Before his scandalously belated ejection from the world game, Warner, a constant critic of English football, was even, before voting took place on the venue for the 2018 World Cup, able to stroll in and out of the Prime Minister’s residence at 10, Downing Street. Warner, who in due course voted against England, anyway was courted not only by the Prime Minister David Cameron but even by Prince William. Even the English Press had described this charlatan as a power broker.

But what of Jerome Valcke, new number two, at FIFA to Blatter himself? He it was a while ago who attended a New York Court with the corpulent Chuck Blazer to argue that ‘Mastercard’ should be replaced by ‘Visa’ as official participants in the ensuing World Cup.
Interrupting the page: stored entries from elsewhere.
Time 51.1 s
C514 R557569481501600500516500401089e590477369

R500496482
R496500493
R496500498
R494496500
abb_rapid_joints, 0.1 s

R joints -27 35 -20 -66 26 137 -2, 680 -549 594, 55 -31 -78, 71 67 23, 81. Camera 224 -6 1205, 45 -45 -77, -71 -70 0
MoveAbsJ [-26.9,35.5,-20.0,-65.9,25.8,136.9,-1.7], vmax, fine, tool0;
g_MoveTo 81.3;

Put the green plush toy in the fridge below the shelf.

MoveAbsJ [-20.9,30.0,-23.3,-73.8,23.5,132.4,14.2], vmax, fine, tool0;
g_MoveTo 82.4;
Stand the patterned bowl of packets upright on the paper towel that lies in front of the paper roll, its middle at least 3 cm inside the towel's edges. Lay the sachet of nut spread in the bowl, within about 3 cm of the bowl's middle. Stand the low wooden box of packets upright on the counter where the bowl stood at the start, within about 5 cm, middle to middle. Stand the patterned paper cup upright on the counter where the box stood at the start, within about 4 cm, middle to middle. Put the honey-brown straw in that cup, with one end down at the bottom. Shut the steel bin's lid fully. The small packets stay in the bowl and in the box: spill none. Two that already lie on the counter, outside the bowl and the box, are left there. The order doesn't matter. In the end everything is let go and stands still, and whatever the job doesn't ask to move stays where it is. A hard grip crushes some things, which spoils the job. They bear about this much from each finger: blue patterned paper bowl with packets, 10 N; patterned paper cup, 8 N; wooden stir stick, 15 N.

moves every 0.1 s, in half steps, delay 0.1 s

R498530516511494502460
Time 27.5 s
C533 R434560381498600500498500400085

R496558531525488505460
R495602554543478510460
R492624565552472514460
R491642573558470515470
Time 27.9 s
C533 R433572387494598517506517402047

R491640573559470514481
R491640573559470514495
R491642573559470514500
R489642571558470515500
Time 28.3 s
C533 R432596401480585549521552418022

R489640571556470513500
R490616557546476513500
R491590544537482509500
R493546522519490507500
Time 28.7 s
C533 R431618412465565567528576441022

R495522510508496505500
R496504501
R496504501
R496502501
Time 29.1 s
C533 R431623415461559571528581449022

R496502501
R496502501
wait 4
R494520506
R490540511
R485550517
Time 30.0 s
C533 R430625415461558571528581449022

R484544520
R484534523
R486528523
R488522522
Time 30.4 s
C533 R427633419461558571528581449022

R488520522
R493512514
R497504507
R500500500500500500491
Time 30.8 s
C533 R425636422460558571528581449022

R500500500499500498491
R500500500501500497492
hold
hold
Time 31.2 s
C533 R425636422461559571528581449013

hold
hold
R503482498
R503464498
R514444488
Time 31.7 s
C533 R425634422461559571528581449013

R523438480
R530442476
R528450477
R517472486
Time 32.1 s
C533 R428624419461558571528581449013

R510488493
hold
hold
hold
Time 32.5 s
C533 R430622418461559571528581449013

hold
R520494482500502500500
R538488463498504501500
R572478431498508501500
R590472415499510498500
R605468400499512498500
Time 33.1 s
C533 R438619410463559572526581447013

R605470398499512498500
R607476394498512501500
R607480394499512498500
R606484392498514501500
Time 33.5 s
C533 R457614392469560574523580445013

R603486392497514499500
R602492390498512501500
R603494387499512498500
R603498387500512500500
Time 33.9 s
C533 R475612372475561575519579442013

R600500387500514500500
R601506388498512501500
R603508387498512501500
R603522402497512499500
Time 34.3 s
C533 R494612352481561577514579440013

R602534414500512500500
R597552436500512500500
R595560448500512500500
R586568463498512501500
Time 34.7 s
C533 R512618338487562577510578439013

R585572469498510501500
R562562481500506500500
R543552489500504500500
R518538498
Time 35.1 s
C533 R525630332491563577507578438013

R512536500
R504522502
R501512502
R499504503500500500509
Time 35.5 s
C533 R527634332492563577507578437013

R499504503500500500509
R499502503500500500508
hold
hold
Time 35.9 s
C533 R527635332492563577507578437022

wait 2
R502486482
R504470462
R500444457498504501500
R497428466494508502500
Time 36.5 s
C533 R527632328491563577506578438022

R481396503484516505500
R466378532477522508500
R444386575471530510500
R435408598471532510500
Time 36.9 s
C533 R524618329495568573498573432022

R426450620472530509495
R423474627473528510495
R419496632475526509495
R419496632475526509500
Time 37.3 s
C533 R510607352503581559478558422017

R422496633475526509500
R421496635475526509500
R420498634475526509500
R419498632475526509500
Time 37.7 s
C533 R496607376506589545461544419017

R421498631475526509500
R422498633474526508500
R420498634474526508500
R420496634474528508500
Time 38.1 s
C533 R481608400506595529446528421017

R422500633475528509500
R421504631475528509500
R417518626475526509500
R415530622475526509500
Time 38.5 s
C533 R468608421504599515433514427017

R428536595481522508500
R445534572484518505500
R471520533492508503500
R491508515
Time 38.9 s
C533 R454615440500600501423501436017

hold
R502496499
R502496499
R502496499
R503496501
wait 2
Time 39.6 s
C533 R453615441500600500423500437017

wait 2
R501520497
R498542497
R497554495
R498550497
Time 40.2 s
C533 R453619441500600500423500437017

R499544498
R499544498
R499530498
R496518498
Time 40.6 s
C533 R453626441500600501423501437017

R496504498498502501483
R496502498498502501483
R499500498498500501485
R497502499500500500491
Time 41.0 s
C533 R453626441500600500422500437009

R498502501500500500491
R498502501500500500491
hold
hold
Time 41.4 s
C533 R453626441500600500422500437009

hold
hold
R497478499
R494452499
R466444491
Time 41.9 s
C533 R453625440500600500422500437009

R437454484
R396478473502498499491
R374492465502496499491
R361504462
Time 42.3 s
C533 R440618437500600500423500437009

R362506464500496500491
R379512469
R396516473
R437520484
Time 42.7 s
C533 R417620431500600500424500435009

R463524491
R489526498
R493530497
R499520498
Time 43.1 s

The woman judge scornfully threw out their case calling them both liars. Valcke returned to Zurich, where he was briefly suspended from his post. But when the smoke cleared, lo and behold he had been promoted to his present position.

England has not produced a major administrator since Stanley Rous who presided as Football Association Secretary from 1934 to 1962 when he became President of FIFA. A powerful figure with an international outlook, he rewrote the laws of the game. True, he kept his protégé Walter Winterbottom in charge as England’s manager for an incredible 16 years despite such embarrassing defeats at Wembley and in Budapest by the dazzling Hungarians while he wasn’t too concerned about the players, the troops on the ground. An undoubted authoritarian but blessedly honest. When the ineffectual Denis Follows became his unexpected successor, I heard him say, “The Secretary is meant to be the servant of Association and we all know what happened; the servant became the master.” Just as well I thought at the time and still do

Even if I recall, the day before the 1962 World Cup final, when football waited breathlessly to see if Brazil’s Garrincha would be suspended, Stanley, when asked about it, replied, “Seven and nine, seven and nine. Seven was cautioned and nine was suspended.” Seven was Garrincha!